音楽友に、今日も安眠

某大学教員の日記

NNNドキュメント「ネットカフェ難民−漂流する貧困者たち」を観た

http://www.ntv.co.jp/document/index2.html(番組案内)
http://www.be.asahi.com/20061223/W13/20061214TBEH0018A.html(「ネットカフェ難民」についての関連記事)


こういう番組こそ、深夜帯でなくゴールデンタイムに放送されるべきだと思う。再放送もいちおう2月3日(土)の深夜24時30分から放送されるが、こちらはCS限定で、地上波では放送されないらしい。

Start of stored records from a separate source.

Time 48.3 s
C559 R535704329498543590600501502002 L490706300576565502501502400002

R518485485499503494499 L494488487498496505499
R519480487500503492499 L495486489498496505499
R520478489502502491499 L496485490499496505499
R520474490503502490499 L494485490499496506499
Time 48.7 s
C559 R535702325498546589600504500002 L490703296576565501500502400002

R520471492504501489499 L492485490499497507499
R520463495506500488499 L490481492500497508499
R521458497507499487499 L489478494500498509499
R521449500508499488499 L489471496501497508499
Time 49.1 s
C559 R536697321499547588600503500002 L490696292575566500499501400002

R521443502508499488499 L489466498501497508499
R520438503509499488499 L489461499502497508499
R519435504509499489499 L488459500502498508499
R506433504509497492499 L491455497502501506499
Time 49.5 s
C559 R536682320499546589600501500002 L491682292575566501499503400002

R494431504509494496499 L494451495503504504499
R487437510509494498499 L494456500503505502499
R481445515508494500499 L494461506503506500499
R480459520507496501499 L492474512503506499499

番組を見ててすぐに気がつくことは、住まいがなくネットカフェで寝泊りする10代、20代の男女が、決して失業者という部類には入らないことだ。彼らは携帯電話で日払いの仕事を請負う、日雇い労働者である。しかし300円のコンビニ弁当を2食に分けて食べるその生活が貧困では無いのとしたら、一体何なのだろうか。ここに、経済成長と景気回復を優先させれば貧困問題も解消されるとする言説の欺瞞が、はっきりと描かれている。


ネットカフェ難民」という現象には、実はそこまで目新しさはない。彼らの生活は、日雇い仕事にありつければその夜はカプセルホテルに泊まって、次の日からはまた路上で寝泊りするホームレスの人々のそれと、実質的に変わりはない。「ネットカフェ難民」の彼らは、若い分だけ日雇い仕事を得るチャンスがより多いから、さらに今が比較的好景気だから、路上生活を免れているにすぎない。確かに路上生活かネットカフェかと聞かれれば、選択の余地なくネットカフェの方がましだろう。しかしそのような選択肢に、いったいどんな意味があるというのだろうか。


番組制作者の水島宏明さんが以前に書いた主著『母さんが死んだ』は、学部時代に読んで社会科学の勉強を続けようと思うきっかけになった1冊だ。今回の番組も、自分がいったい何のために勉強しているのかを、再び問いかけてくれるものだった。